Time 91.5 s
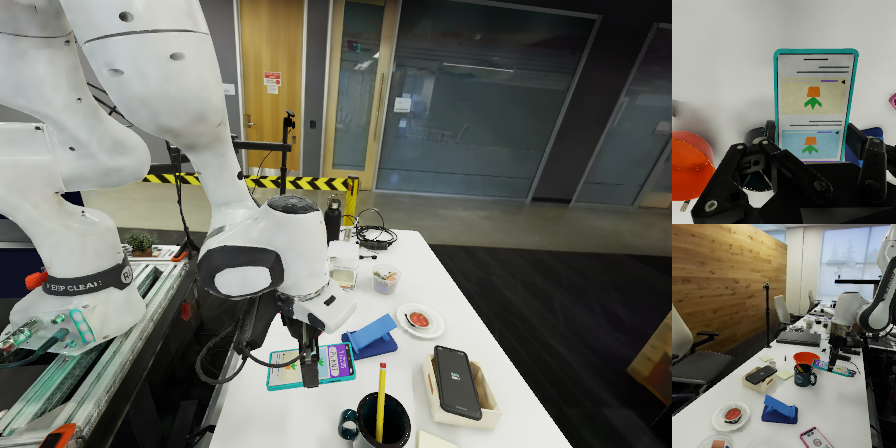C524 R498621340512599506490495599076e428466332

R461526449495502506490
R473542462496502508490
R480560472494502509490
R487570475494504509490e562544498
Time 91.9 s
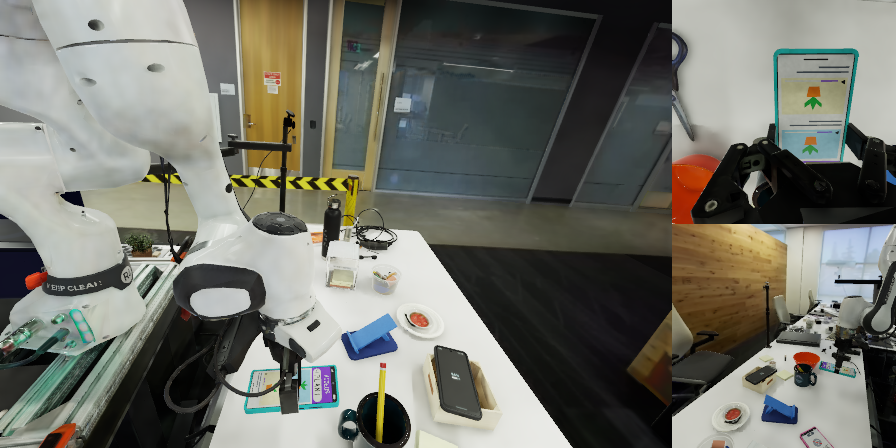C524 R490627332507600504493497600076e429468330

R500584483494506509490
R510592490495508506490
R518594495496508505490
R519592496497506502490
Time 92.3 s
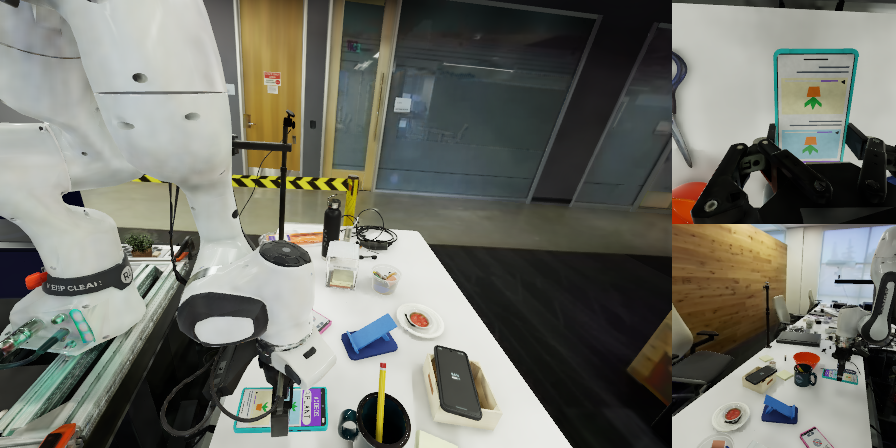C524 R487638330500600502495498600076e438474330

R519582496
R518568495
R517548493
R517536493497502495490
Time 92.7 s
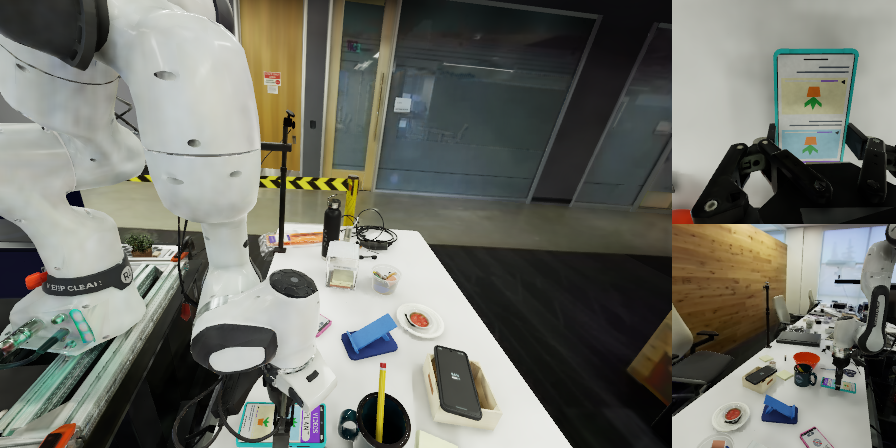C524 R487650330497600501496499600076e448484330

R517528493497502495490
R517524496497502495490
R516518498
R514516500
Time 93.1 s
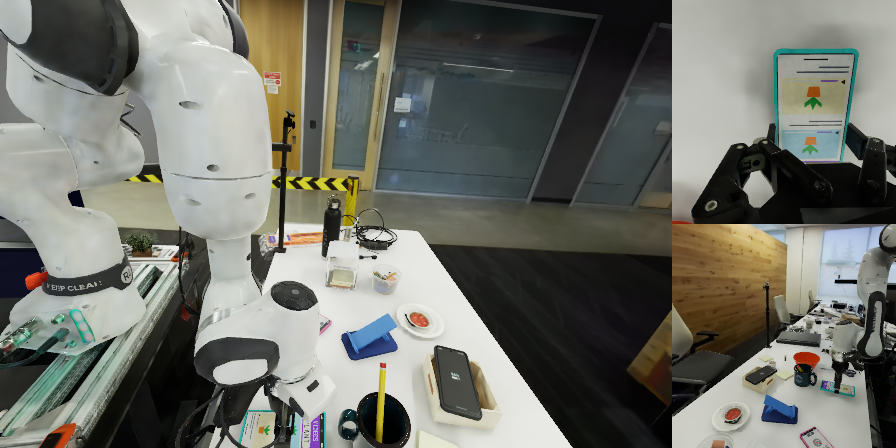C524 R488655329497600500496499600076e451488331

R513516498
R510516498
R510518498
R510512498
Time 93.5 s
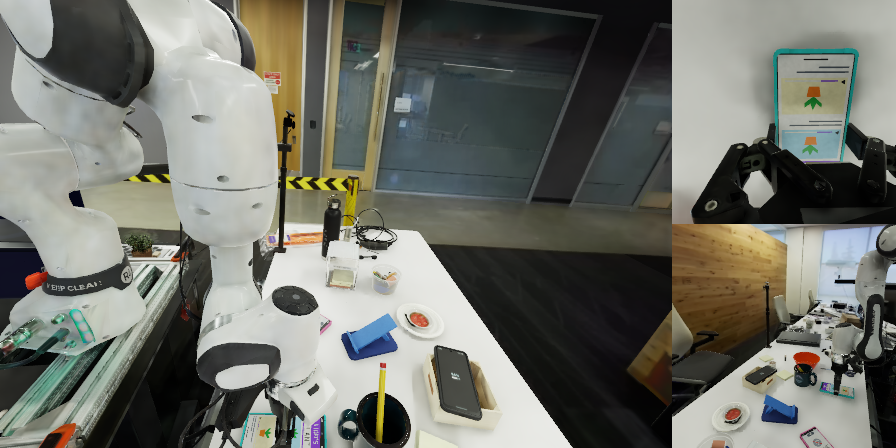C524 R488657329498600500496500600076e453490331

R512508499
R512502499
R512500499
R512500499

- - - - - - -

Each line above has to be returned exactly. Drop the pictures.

Time 91.5 s
C524 R498621340512599506490495599076e428466332

R461526449495502506490
R473542462496502508490
R480560472494502509490
R487570475494504509490e562544498
Time 91.9 s
C524 R490627332507600504493497600076e429468330

R500584483494506509490
R510592490495508506490
R518594495496508505490
R519592496497506502490
Time 92.3 s
C524 R487638330500600502495498600076e438474330

R519582496
R518568495
R517548493
R517536493497502495490
Time 92.7 s
C524 R487650330497600501496499600076e448484330

R517528493497502495490
R517524496497502495490
R516518498
R514516500
Time 93.1 s
C524 R488655329497600500496499600076e451488331

R513516498
R510516498
R510518498
R510512498
Time 93.5 s
C524 R488657329498600500496500600076e453490331

R512508499
R512502499
R512500499
R512500499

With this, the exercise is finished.